The best presentations, the ones we all remember, use the data to provide a narrative, to help us understand just what story they are trying to tell.

We all tend to learn the needed tools to write a good science paper, incorporating the idea of a proper narrative. But few are provided any real tools to apply to presentations before a group of people. Most never learn the proper tools and simply give boring talk after boring talk.

Learning how to tell better stories, not just write good narratives, is something al researchers should learn how to do. But, whereas there is a real premium put on writing good papers, there is little pressure to speak well before a group.

That is why the best places to be at scientific conferences is usually not at the presentations but at the bars and pubs frequented by the conference goers. We get the real story there because every human being knows how to trade stories with others, even when the group is just a bunch of researchers.

Now if we could just get more researchers to adopt this approach to their public speaking trips, we might affect some real change.

Technorati Tags:

Tell stories

storytelling by Rusty Darbonne
Explainer Tip: Remember the Curse of Knowledge:
[Via Common Craft – Explanations In Plain English –]

One of the books that I read just before creating our first videos was Made to Stick by Chip and Dan Heath. More than almost any other, this book helped me see new opportunities to present ideas in a unique way. One idea from the book really stands out – it’s The Curse of Knowledge <insert scary music.>

We’ve all experienced it – in talking to a doctor, an engineer or academic, we get lost. Despite their best efforts, they explain a topic using words and examples that don’t make sense to a beginner. These people are suffering from the Curse.

The idea behind the curse of knowledge is that the more we know about something, the harder it is for us to explain it to someone who knows nothing. We have a hard time being able to imagine what it’s like not to know. For example, think about a lawyer who spent his life reading and writing legal documents, talking to lawyers all day every day, etc. When you ask this lawyer about tort reform, you’re likely to get an explanation that confuses you more. This person knows too much to answer your question in a language you understand.

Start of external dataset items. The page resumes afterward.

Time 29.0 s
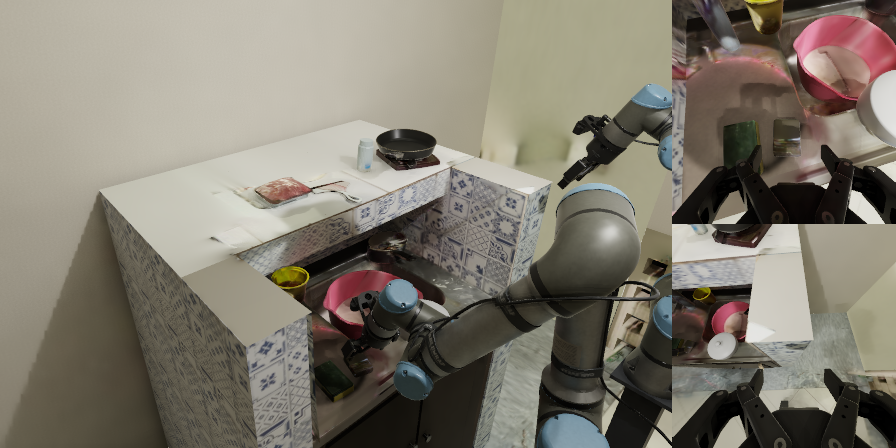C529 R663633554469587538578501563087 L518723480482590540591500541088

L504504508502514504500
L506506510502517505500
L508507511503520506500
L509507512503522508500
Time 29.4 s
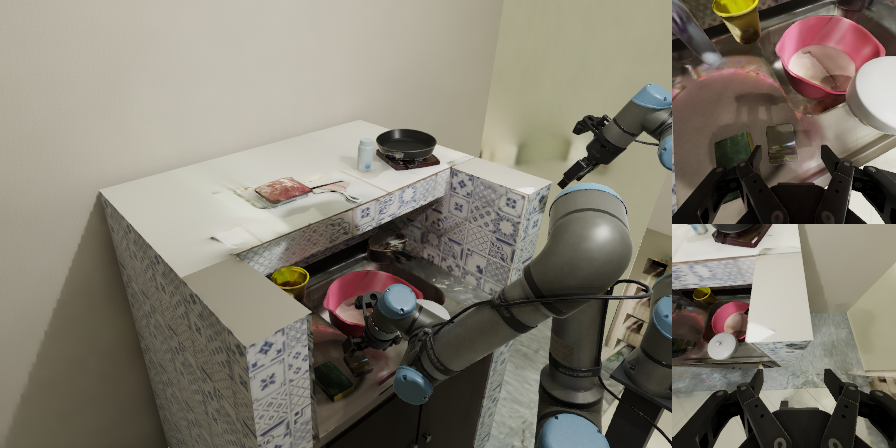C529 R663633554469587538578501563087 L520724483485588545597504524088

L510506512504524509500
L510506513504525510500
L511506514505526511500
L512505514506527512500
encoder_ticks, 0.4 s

We’re all guilty of having the curse. We all have something in our life that we know very well – perhaps too well to explain easily. The key is know that the curse exists. To be able to recognize the challenge before you. Here’s how:

Consider every word. Sometimes a word that is completely natural to you can doom an explanation. For example, let’s say you’re a financial planner and you sit down with a young couple and they seem to get everything you’re saying. Then you mention “amortization” as if it were any other word. You use it every day and the people around you do too. It may seem that amortization is perfectly normal. But it’s not – their eyes glaze over and the explanation takes a turn for the worst. You have the curse.

[More]

What Common Craft does is tell great stories. This is the easiest model for communication between diverse communities that may not have a common language.

Communities tend to develop language, slang and even stories that really only promote communication within the group. Jargon is used to separate those in the know with those who are outsiders. It can be used to tell who is in and who is out.

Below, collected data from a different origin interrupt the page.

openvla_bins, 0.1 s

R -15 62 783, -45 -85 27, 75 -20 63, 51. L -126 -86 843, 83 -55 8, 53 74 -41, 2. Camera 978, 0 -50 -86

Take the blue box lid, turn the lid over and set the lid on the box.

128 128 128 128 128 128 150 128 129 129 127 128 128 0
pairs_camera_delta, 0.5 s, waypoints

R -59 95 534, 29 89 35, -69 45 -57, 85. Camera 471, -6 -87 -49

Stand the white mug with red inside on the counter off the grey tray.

If an organization want to interact, if it wants to collaborate, it has to destroy jargon, it has to create common stories that permit understanding to take hold.

Most of what we deal with every day is really too complex to easily discuss and evaluate without years of experience and lots of jargon. In fact, few people actually think like that. They create heuristics, rules of thumb, that permit them to deal with complexity.

in many cases, these heuristics can be exemplified by stories and metaphor. When people view their speech as stories, they often make the sort of simplifying changes that are needed for effective communication with those outside the group.

Because stories often are used to communicate very complex ideas but in terms that anyone can understand. Watch any Common Craft video.